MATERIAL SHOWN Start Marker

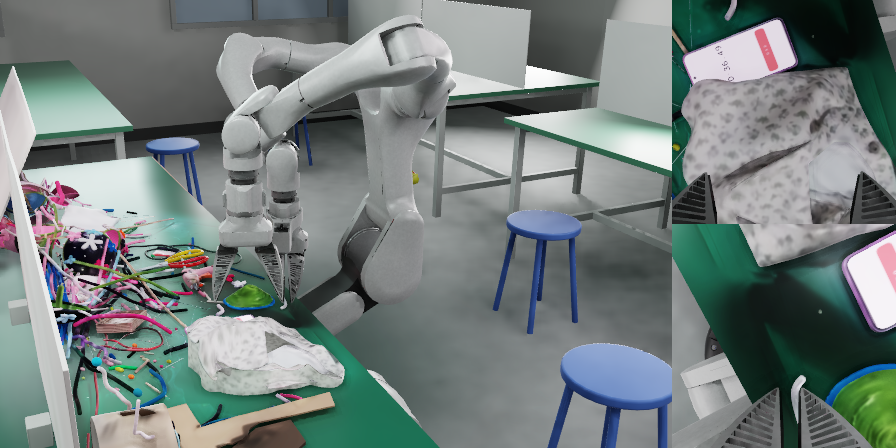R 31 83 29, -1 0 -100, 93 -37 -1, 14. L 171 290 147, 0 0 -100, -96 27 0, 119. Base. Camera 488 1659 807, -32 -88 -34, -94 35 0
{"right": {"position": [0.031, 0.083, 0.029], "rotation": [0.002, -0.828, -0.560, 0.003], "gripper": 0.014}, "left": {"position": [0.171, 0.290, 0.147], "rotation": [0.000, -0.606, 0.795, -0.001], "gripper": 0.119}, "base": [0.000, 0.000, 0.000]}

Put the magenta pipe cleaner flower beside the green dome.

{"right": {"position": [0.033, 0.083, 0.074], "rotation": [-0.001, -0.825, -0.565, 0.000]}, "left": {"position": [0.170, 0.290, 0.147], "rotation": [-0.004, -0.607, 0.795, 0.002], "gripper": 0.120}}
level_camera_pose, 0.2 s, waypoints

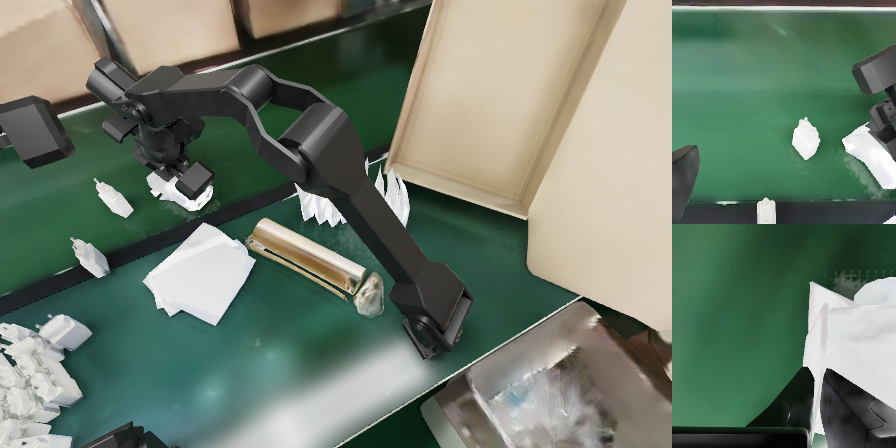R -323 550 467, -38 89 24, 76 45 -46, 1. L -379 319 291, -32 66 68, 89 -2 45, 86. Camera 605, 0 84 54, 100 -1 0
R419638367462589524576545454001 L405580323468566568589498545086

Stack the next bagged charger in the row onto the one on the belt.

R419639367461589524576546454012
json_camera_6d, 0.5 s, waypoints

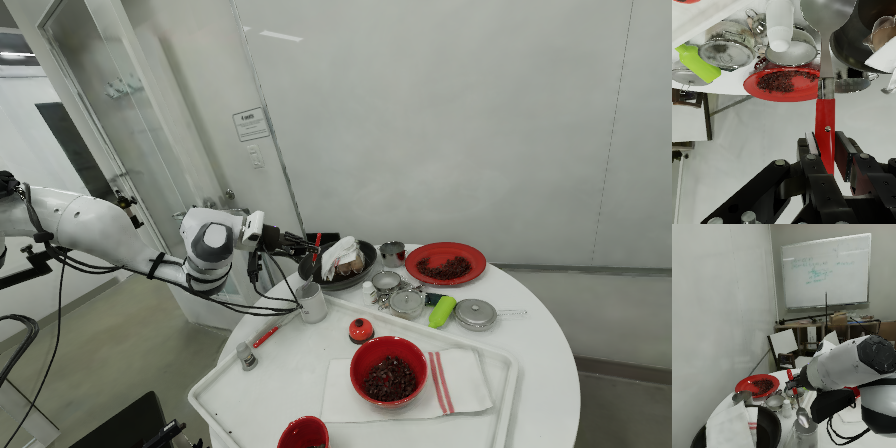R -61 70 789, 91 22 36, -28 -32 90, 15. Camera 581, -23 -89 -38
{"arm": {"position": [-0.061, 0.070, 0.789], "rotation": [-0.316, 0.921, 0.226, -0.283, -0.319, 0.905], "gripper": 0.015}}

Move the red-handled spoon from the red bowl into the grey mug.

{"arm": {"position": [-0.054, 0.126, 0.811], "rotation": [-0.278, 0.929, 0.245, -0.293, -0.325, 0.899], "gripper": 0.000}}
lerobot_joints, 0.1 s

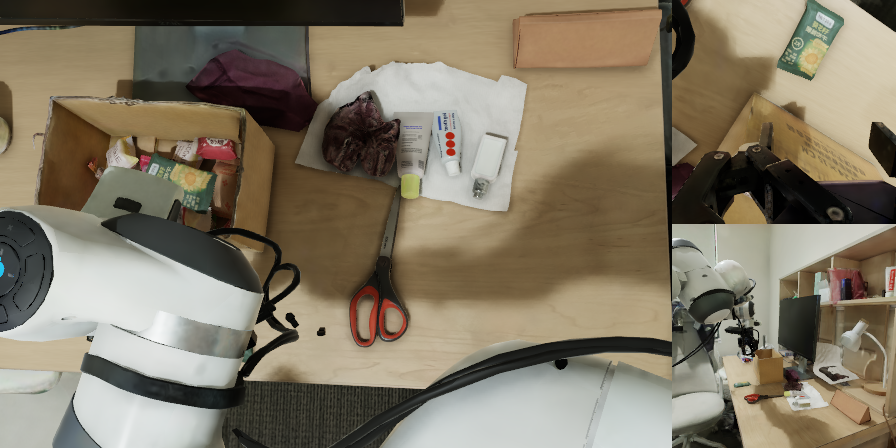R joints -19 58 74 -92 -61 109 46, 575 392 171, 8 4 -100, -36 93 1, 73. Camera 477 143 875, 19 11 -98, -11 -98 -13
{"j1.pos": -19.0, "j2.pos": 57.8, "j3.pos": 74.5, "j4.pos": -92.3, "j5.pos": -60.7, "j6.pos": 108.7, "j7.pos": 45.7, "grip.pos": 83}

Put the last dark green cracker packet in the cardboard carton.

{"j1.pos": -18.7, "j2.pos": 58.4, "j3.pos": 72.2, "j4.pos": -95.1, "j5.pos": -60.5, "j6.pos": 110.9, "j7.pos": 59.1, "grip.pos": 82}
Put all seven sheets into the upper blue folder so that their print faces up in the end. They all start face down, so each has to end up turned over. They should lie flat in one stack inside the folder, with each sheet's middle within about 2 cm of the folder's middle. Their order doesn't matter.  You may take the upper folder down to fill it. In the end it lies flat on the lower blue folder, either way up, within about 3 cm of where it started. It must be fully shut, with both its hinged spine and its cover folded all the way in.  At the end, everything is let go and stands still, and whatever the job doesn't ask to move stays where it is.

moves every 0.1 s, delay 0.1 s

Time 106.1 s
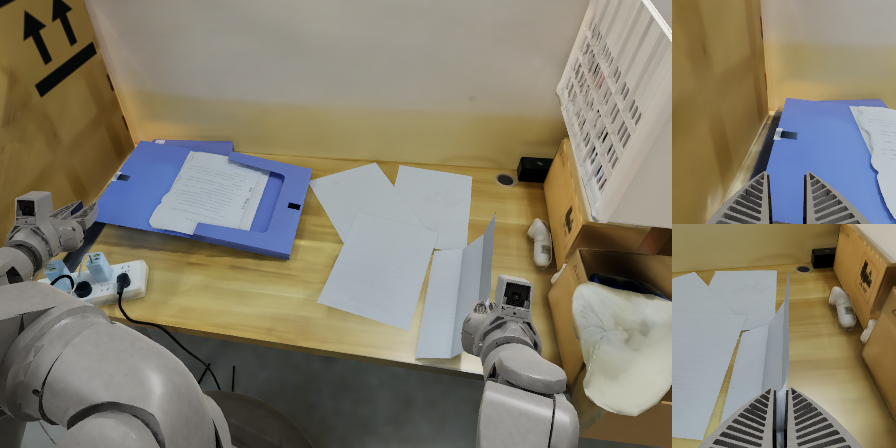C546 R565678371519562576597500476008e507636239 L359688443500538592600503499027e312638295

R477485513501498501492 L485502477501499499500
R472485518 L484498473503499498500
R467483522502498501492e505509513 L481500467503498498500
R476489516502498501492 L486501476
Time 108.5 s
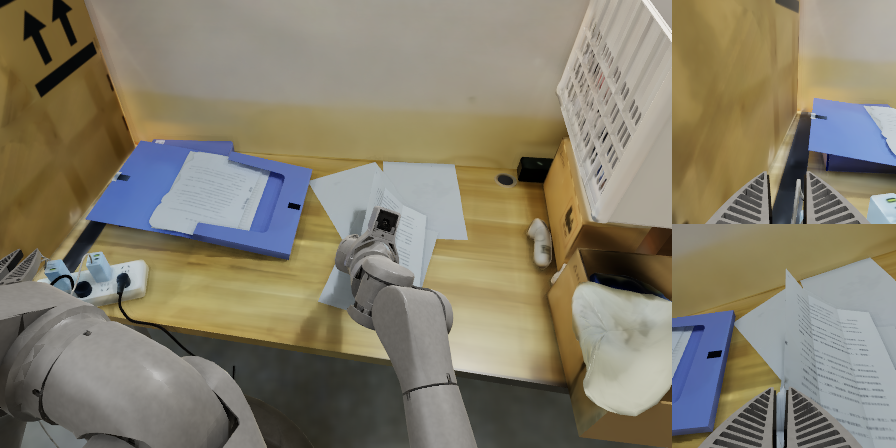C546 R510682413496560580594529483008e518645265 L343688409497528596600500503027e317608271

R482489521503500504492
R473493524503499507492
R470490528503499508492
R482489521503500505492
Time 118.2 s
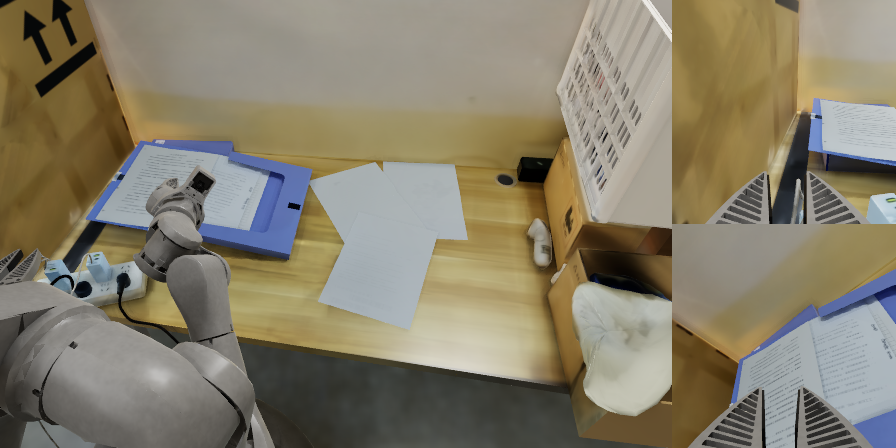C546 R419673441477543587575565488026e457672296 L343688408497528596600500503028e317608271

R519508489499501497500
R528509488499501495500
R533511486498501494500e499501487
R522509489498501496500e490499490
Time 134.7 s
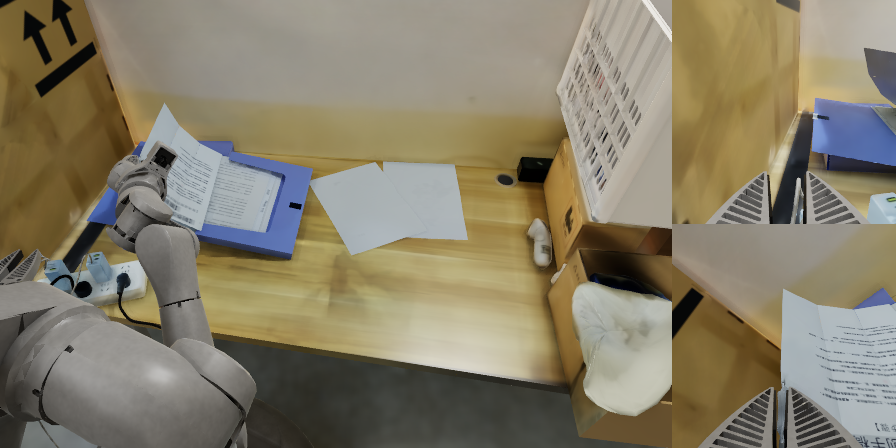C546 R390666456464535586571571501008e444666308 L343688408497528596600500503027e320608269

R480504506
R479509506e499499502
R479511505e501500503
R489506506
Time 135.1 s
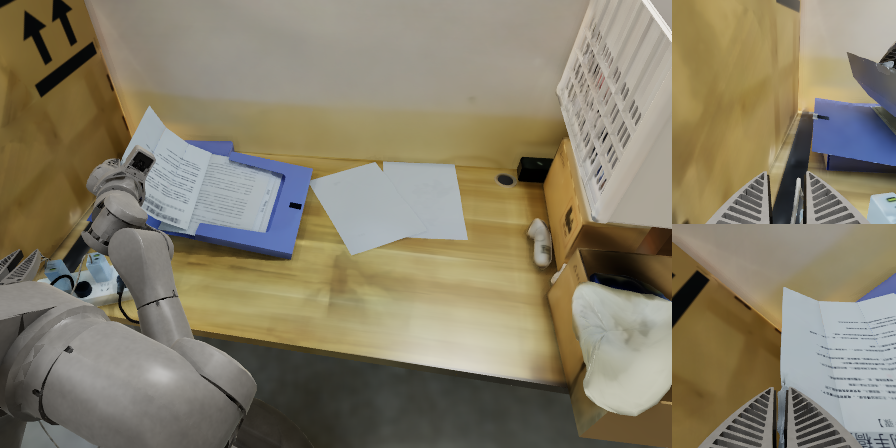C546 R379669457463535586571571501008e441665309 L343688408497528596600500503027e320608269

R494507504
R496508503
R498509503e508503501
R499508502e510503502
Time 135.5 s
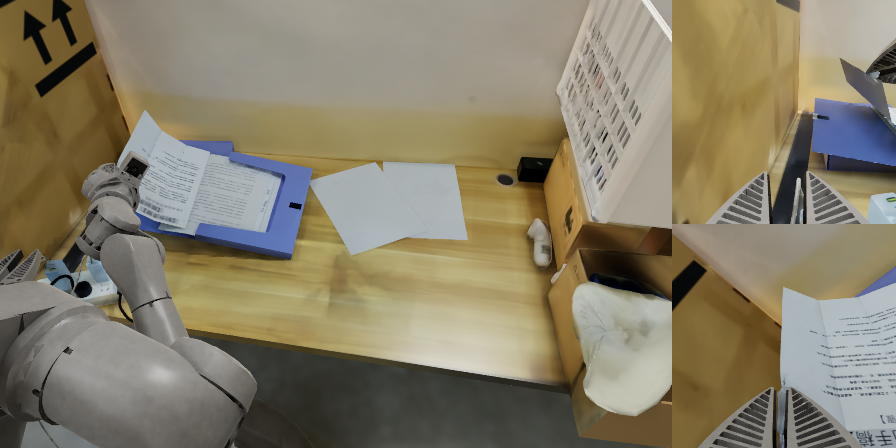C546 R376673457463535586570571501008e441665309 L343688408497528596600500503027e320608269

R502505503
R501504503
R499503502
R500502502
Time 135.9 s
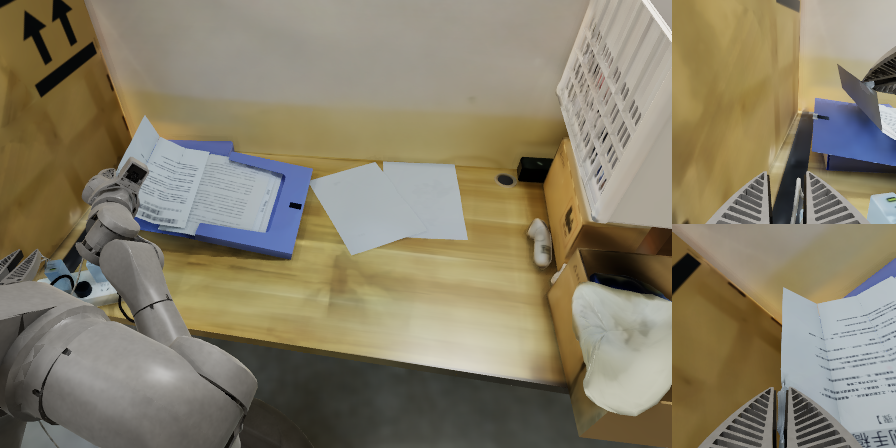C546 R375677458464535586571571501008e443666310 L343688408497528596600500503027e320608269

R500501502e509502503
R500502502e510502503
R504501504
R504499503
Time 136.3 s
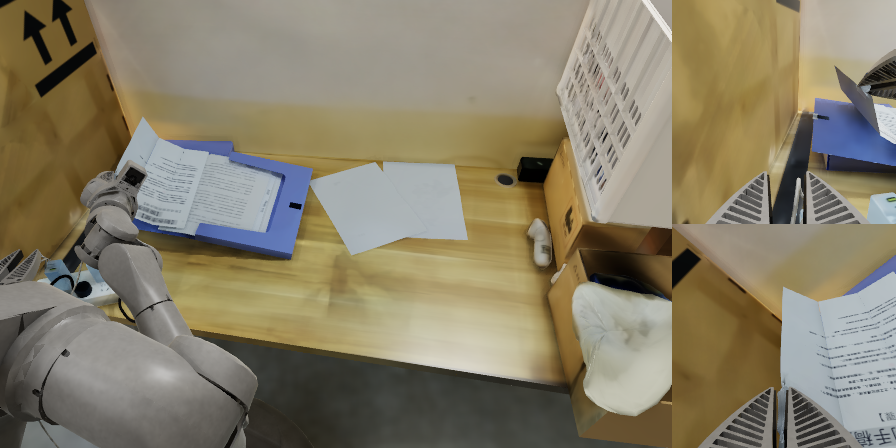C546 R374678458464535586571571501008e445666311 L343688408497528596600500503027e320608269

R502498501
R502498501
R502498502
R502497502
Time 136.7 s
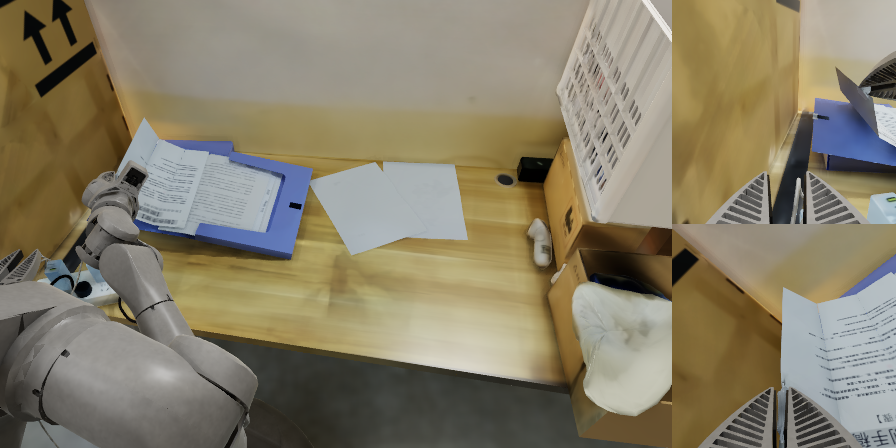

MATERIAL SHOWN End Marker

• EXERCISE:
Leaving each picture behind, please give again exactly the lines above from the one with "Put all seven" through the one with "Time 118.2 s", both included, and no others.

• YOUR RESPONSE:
Put all seven sheets into the upper blue folder so that their print faces up in the end. They all start face down, so each has to end up turned over. They should lie flat in one stack inside the folder, with each sheet's middle within about 2 cm of the folder's middle. Their order doesn't matter.  You may take the upper folder down to fill it. In the end it lies flat on the lower blue folder, either way up, within about 3 cm of where it started. It must be fully shut, with both its hinged spine and its cover folded all the way in.  At the end, everything is let go and stands still, and whatever the job doesn't ask to move stays where it is.

moves every 0.1 s, delay 0.1 s

Time 106.1 s
C546 R565678371519562576597500476008e507636239 L359688443500538592600503499027e312638295

R477485513501498501492 L485502477501499499500
R472485518 L484498473503499498500
R467483522502498501492e505509513 L481500467503498498500
R476489516502498501492 L486501476
Time 108.5 s
C546 R510682413496560580594529483008e518645265 L343688409497528596600500503027e317608271

R482489521503500504492
R473493524503499507492
R470490528503499508492
R482489521503500505492
Time 118.2 s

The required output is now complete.